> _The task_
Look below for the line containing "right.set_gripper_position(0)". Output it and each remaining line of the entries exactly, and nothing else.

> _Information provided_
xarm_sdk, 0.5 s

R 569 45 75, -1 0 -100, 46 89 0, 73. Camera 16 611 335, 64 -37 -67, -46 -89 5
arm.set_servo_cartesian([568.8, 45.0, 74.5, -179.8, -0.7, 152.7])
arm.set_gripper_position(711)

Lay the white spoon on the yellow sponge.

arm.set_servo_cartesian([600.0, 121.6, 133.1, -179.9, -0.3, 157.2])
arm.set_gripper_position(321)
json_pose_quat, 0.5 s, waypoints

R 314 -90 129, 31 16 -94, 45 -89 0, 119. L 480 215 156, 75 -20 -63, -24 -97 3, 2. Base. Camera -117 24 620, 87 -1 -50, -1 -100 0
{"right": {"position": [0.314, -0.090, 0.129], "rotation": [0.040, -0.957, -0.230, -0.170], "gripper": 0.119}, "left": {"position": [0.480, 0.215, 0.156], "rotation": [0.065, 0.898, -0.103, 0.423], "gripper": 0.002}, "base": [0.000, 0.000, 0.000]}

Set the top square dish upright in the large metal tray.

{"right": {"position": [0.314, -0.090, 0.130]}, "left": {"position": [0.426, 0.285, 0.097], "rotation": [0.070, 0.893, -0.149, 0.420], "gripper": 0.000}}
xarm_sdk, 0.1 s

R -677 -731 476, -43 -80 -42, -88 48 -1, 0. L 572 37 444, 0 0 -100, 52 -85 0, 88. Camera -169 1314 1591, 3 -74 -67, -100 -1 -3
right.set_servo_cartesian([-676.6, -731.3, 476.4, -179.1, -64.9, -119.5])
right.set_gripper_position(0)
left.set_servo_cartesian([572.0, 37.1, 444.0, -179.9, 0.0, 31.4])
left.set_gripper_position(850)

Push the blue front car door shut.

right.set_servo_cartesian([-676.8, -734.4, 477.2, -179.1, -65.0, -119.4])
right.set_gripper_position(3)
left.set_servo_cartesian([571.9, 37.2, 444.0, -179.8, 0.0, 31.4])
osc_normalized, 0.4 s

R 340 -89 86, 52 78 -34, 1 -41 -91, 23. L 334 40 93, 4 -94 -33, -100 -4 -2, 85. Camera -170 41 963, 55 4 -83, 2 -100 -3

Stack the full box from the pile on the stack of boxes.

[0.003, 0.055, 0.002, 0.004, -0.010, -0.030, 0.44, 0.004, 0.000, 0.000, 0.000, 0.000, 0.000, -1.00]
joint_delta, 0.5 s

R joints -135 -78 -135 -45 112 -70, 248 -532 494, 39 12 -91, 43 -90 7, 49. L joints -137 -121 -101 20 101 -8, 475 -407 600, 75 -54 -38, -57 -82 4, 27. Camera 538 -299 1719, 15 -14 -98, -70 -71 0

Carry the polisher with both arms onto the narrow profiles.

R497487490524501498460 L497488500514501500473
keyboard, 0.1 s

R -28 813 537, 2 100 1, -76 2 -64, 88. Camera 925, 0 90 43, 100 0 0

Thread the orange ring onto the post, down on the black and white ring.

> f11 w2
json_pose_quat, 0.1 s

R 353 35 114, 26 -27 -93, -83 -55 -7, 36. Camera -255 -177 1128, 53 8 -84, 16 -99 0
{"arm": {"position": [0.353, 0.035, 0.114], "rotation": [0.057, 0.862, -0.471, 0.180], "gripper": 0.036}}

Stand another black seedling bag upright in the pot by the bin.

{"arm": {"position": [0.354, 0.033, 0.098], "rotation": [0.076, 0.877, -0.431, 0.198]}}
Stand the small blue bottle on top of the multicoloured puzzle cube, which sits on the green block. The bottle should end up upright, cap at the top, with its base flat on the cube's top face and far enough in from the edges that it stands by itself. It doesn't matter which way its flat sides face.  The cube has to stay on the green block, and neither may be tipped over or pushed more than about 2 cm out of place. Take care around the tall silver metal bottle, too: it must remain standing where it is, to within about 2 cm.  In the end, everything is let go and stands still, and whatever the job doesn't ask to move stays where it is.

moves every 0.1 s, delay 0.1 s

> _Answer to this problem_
right.set_gripper_position(0)
left.set_servo_cartesian([572.0, 37.1, 444.0, -179.9, 0.0, 31.4])
left.set_gripper_position(850)

Push the blue front car door shut.

right.set_servo_cartesian([-676.8, -734.4, 477.2, -179.1, -65.0, -119.4])
right.set_gripper_position(3)
left.set_servo_cartesian([571.9, 37.2, 444.0, -179.8, 0.0, 31.4])
osc_normalized, 0.4 s

R 340 -89 86, 52 78 -34, 1 -41 -91, 23. L 334 40 93, 4 -94 -33, -100 -4 -2, 85. Camera -170 41 963, 55 4 -83, 2 -100 -3

Stack the full box from the pile on the stack of boxes.

[0.003, 0.055, 0.002, 0.004, -0.010, -0.030, 0.44, 0.004, 0.000, 0.000, 0.000, 0.000, 0.000, -1.00]
joint_delta, 0.5 s

R joints -135 -78 -135 -45 112 -70, 248 -532 494, 39 12 -91, 43 -90 7, 49. L joints -137 -121 -101 20 101 -8, 475 -407 600, 75 -54 -38, -57 -82 4, 27. Camera 538 -299 1719, 15 -14 -98, -70 -71 0

Carry the polisher with both arms onto the narrow profiles.

R497487490524501498460 L497488500514501500473
keyboard, 0.1 s

R -28 813 537, 2 100 1, -76 2 -64, 88. Camera 925, 0 90 43, 100 0 0

Thread the orange ring onto the post, down on the black and white ring.

> f11 w2
json_pose_quat, 0.1 s

R 353 35 114, 26 -27 -93, -83 -55 -7, 36. Camera -255 -177 1128, 53 8 -84, 16 -99 0
{"arm": {"position": [0.353, 0.035, 0.114], "rotation": [0.057, 0.862, -0.471, 0.180], "gripper": 0.036}}

Stand another black seedling bag upright in the pot by the bin.

{"arm": {"position": [0.354, 0.033, 0.098], "rotation": [0.076, 0.877, -0.431, 0.198]}}
Stand the small blue bottle on top of the multicoloured puzzle cube, which sits on the green block. The bottle should end up upright, cap at the top, with its base flat on the cube's top face and far enough in from the edges that it stands by itself. It doesn't matter which way its flat sides face.  The cube has to stay on the green block, and neither may be tipped over or pushed more than about 2 cm out of place. Take care around the tall silver metal bottle, too: it must remain standing where it is, to within about 2 cm.  In the end, everything is let go and stands still, and whatever the job doesn't ask to move stays where it is.

moves every 0.1 s, delay 0.1 s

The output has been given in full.